These Terms and Conditions ("Terms") forms part of the contract for services ("Principal Agreement") and is agreed upon as of the date of signing and confirmation of the quotation ("Effective Date") by and between Perera Consultants ("Our", "Company") and The Client, as identified in the signed and confirmed quotation ("Receiving Party") together referred to as the "Parties".
Services
Our Services include but are not limited to consulting on business technology and software solutions, implementation, and support. The specific scope of work and deliverables will be outlined in individual Service Agreements for each project.
Engagement and Fees
Hourly Rates
Our consultancy fees are charged on an hourly basis. The applicable hourly rate will be specified in the Service Agreement.
Currency
Payments will be accepted in United States Dollars (USD) and Euros (EUR).
Invoicing and Payment
Invoices will be issued bi-weekly or upon completion of agreed milestones. Payment terms are net fifteen (15) days from the invoice date. Late payments will incur an interest charge of 1.5% per month on the outstanding balance, or the maximum permitted by law, whichever is lower.
Client Obligations
Cooperation
The Client agrees to provide timely access to all necessary information, resources, and personnel to enable the Company to perform the Services.
Accuracy of Information
The Client warrants that all information provided to the Company is accurate and complete.
Confidentiality
Confidential Information
Both parties agree to keep confidential all information disclosed during the course of the engagement, except where disclosure is required by law or with the prior written consent of the other party.
Non-Disclosure
Neither party will disclose any confidential information to any third party without the prior written consent of the other party.
Intellectual Property
Ownership
All intellectual property rights in materials created by the Company during the course of providing the Services shall be owned by the Company until full payment has been received.

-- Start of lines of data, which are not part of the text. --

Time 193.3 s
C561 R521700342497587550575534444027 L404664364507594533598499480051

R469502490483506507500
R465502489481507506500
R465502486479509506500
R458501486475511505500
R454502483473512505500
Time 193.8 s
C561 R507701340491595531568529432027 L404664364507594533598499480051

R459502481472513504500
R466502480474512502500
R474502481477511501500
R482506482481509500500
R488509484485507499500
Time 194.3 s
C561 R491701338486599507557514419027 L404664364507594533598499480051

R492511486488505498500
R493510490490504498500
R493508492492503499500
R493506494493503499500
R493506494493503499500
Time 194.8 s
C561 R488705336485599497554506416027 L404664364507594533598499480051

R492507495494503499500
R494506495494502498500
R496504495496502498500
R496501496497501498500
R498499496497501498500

Upon full payment, such rights will be transferred to the Client.
License
The Client grants the Company a non-exclusive, non-transferable license to use the Client’s intellectual property solely for the purpose of providing the Services.
Limitation of Liability
No Warranty
The Services are provided “as is” without any warranty of any kind, express or implied, including but not limited to warranties of merchantability or fitness for a particular purpose.
Limitation of Liability
In no event shall the Company be liable for any indirect, incidental, special, or consequential damages arising out of or in connection with the Services, even if advised of the possibility of such damages. The Company’s total liability to the Client for any claim arising out of or in connection with the Services shall not exceed the total amount paid by the Client to the Company under the applicable Service Agreement.
Termination
Termination by Either Party
Either party may terminate the engagement at any time, with or without cause, by providing fifteen (15) days’ written notice to the other party.
Effect of Termination
Upon termination, the Client will pay the Company for all Services rendered and expenses incurred up to the date of termination.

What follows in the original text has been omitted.